Marcela Villalobos and other activists with Seguridad Sin Guerra bird-dogged Morena Senator Martha Lucía Micher as she entered the Senate building, demanding that she tell them her intentions.
Micher said she would vote “for Mexico” and walked into the building as activists accused her of participating in a coup.
Meanwhile, a crowd of around 150 people had gathered outside the National Palace to protest and wait for Heidi’s mother Cristina to arrive with a letter for President Andrés Manuel López Obrador. They came from Nuevo Laredo to support Pérez and demand justice for the death of the four-year-old.
“Murderer soldiers!
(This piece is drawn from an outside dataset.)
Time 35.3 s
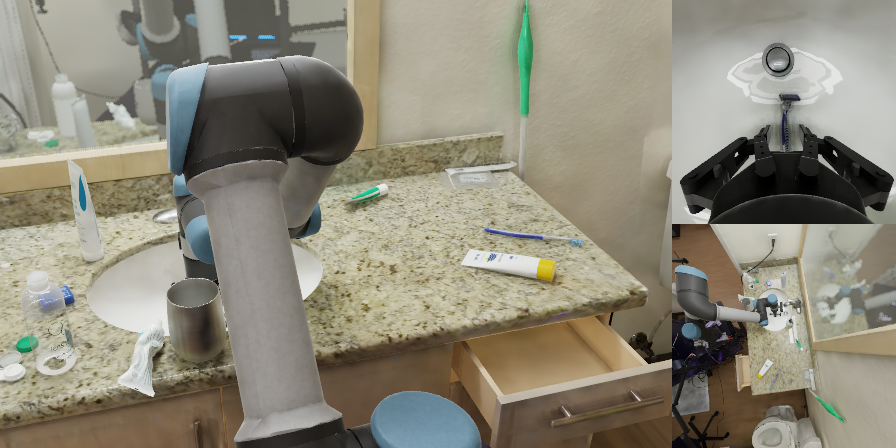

Out of the streets,” they chanted outside the buildings of Mexico City's main square that were decked out in patriotic trimming for upcoming Independence Day celebrations, which include López Obrador's military parade.
“We came to demand justice and that they get the soldiers out of the streets,” said Nuevo Laredo resident José Luis Vallejo. “Our problem with the military in Tamaulipas goes back decades. Heidi, may she rest in peace, is not the first of their victims.”
Vallejo’s statement echoed the message that human rights defender Ramos gave earlier at the press conference at Centro Prodh.
“Tamaulipas is a state with two decades of violence, insecurity and armed forces, and in two decades, they haven’t been able to bring peace to the state,” said Ramos. “Tamaulipas is the clearest proof that the use of armed forces for tasks of public security does not work.”
Over a decade ago, nearer the beginning of the drug war started by Felipe Calderón in 2006, López Obrador had a similar view of the issue.
“Problems of insecurity and violence cannot be solved by the Army,” he said in 2010. “We cannot accept a militarist government.”
On Tuesday, López Obrador admitted he had changed his mind on the issue, “considering the problem I inherited [from previous administrations].”